Karena memiliki kekuatan ekonomis yang sering kali sangat besar dan karena
beroperasi di berbagai tempat yang berbeda dan sebab itu mempunyai mobilitas
tinggi, KMN  menimbulkan masalah-masalah etis sendiri. Di sini kita membatasi diri
pada masalah-masalah yang berkaitan dengan negara-negara berkembang. Tentu
saja, negara-negara berkembang sudah mengambil berbagi tindakan untuk
melindungi diri. Misalnya, mereka tidak mengijinkan masuk KMN yang bisa merusak
atau melemahkan suatu industri dalam negeri. Beberapa negara berkembang hanya
mengijinkan KMN membuka suatu usaha di wilayahnya, jika mayoritas saham
(sekurang-kurangnya 50,1%) berada dalam tangan warga negara setempat.

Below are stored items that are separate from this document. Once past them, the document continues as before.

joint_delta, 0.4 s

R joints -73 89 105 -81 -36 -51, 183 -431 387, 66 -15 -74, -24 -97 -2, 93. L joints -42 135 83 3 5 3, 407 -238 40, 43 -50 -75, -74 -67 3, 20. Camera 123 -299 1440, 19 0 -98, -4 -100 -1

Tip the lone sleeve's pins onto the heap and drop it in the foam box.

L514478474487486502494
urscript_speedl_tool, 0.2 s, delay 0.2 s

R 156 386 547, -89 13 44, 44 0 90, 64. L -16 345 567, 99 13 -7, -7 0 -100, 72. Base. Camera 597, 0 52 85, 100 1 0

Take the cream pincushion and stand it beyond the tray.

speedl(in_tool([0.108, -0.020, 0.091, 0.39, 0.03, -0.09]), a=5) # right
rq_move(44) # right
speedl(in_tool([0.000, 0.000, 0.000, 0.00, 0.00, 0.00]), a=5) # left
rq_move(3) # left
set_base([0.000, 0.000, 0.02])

Karena kekosongan hukum pada taraf internasional, kesadaran etis bagi KMN lebih
mendesak lagi. De George merumuskan sepuluh aturan etis yang dianggap paling
mendesak dalam konteks ini. Tujuh norma pertama berlaku untuk semua KMN,
sedangkan tiga aturan terakhir terutama dirumuskan untuk industri berisiko khusus
seperti pabrik kimia atau instalasi nuklir. Sepuluh aturan itu adalah:
1. Korporasi Multinasional tidak boleh dengan segaja mengakibatkan kerugian
langsung.
2. Korporasi Multinasional harus menghasilkan lebih banyak manfaat daripada
kerugian bagi negara di mana mereka beroperasi.

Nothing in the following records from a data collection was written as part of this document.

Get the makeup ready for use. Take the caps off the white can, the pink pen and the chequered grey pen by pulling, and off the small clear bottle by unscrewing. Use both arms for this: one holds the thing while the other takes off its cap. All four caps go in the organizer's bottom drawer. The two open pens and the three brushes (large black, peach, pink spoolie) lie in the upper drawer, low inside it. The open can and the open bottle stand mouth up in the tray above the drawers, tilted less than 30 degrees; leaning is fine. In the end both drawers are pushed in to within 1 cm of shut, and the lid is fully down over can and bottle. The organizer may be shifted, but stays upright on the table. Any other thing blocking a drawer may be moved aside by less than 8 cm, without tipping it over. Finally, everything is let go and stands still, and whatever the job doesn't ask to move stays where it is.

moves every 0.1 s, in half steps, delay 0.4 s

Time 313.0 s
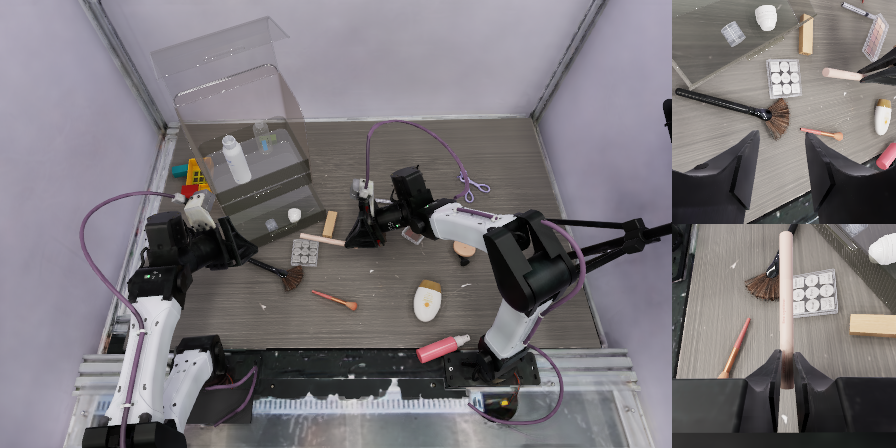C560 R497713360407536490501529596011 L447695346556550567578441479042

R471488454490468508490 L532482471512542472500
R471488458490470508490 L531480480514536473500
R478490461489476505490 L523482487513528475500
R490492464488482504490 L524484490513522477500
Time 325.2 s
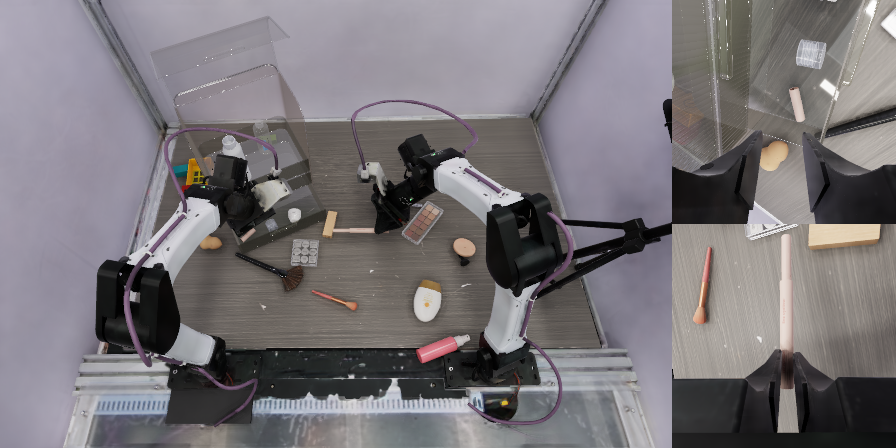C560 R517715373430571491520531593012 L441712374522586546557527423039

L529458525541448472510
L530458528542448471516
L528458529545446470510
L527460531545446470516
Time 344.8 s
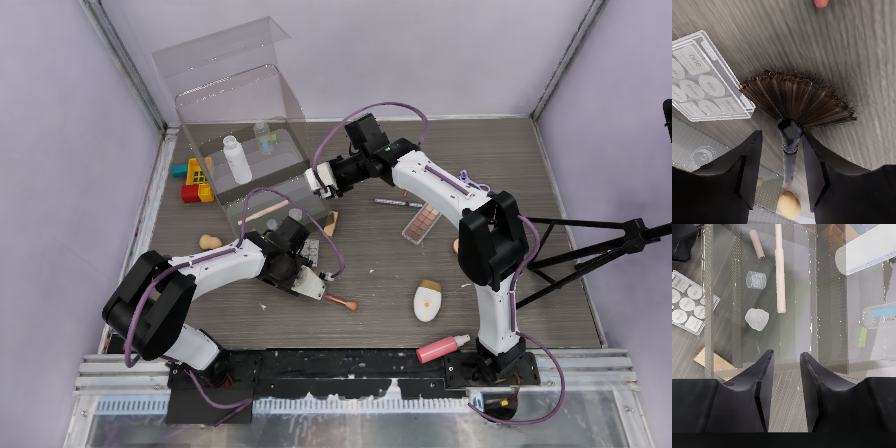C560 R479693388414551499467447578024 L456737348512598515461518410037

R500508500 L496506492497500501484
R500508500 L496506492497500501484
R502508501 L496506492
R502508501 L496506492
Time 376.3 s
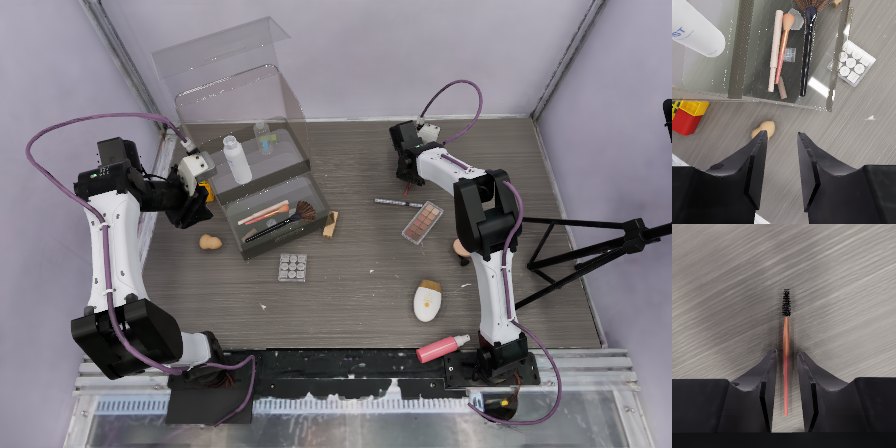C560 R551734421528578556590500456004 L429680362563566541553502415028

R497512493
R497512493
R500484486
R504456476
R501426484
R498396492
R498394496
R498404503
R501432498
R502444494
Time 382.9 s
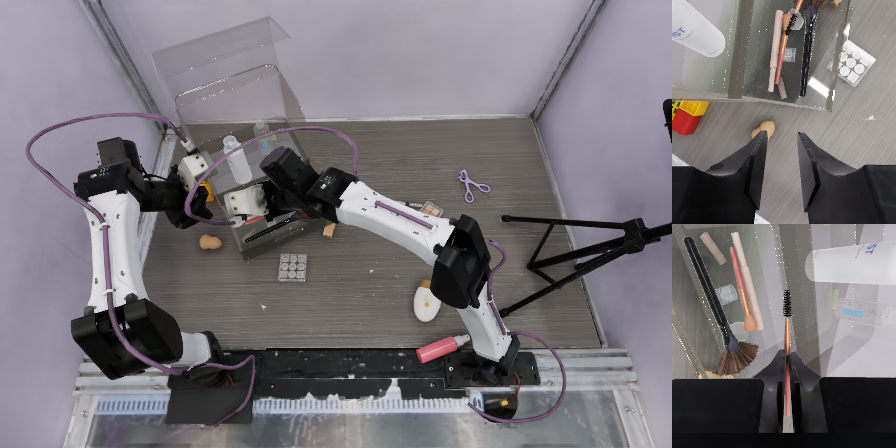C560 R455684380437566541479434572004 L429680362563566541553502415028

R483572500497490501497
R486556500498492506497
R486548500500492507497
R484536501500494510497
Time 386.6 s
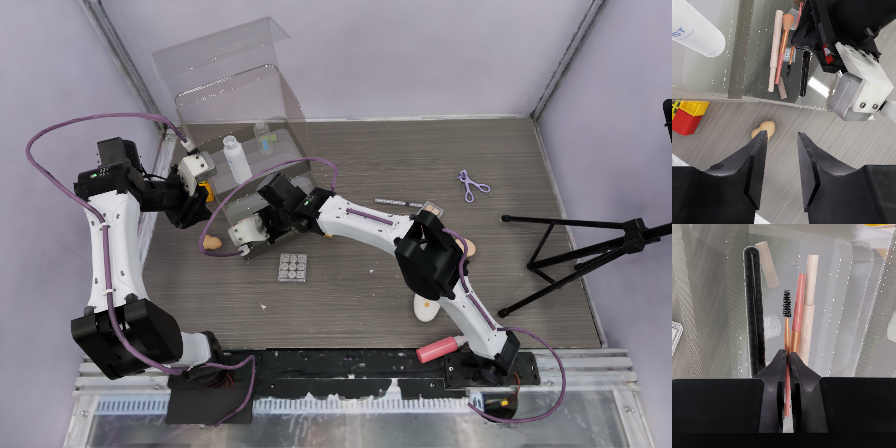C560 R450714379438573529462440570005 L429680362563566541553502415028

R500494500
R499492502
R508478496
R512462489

3. Dengan kegiatannya, Korporasi Multinasional itu harus memberi konstribusi
kepada pembangunan negara di mana ia beroperasi.
4. Korporasi Multinasional harus menghormati Hak Asasi Manusia dari semua
karyawannya.
5. Sejauh kebudayaan setempat tidak melanggar norma-norma etis, Korporasi
Multinasional harus menghormati kebudayaan lokal itu dan bekerja sama
dengannya, bukan menentangnya.
6. Korporasi Multinasional harus membayar pajak yang “fair”.
7. Korporasi Multinasional harus bekerja sama dengan pemerintah setempat
dalam mengembangkan dan menegakkan “background institutions” yang tepat.
8. Jdhsa
9. Jika suatu Korporasi Multinasional membangun pabrik yang berisiko tinggi, ia
wajib menjaga supaya pabrik itu aman dan dioperasikan dengan aman.
10. Dalam mengalihkan teknologi berisiko tinggi kepada negara berkembang,
Korporasi Multinasional wajib merancang kembali sebuah teknologi demikian rupa,
sehingga dapat dipakai dengan aman dalam negara baru yang belum
berpengalaman.

Masalah Korupsi Pada Taraf Internasional


Korupsi dalam bisnis tentu tidak hanya terjadi pada taraf internasional, namun
perhatian yang diberikan kepada masalah korupsi dalam literatur etika bisnis
terutama diarahkan kepada konteks internasional. Masalah korupsi dapat
menimbulkan kesulitan moral besar bagi bisnis internasional, karena di negara satu
bisa saja dipraktekkan apa yang tidak mungkin diterima di negara lain. Berdasarkan
pemikiran De George, terdapat empat alasan mengapa praktek suap harus
dianggap tidak bermoral.
a)        Alasan pertama dan paling penting adalah bahwa praktek suap itu melanggar etika
pasar. Kalau kita terjun dalam dunia bisnis yang didasarkan pada prinsip ekonomi
pasar, dengan sendirinya kita mengikat diri untuk berpegang pada aturan-aturan
mainnya. Pasar ekonomi merupakan kancah kompetisi yang terbuka. Hal itu
mengakibatkan antara lain bahwa harga produk merupakan buah hasil dari
pertarungan daya-daya pasar. Dengan praktek suap, daya-daya pasar dilumpuhkan
dan para pesaing mempunyai produk sama baik dengan harga lebih
menguntungkan, tidak sedikit pun dapat mempengaruhi proses penjualan. Karena
itu baik yang memberi suap maupun yang menerimanya berlaku kurang fair
terhadap orang bisnis lain. Pasar yang didistorsi oleh praktek suap adalah pasar
yang tidak efisien. Karena praktek suap itu, pasar tidak berfungsi seperti semestinya.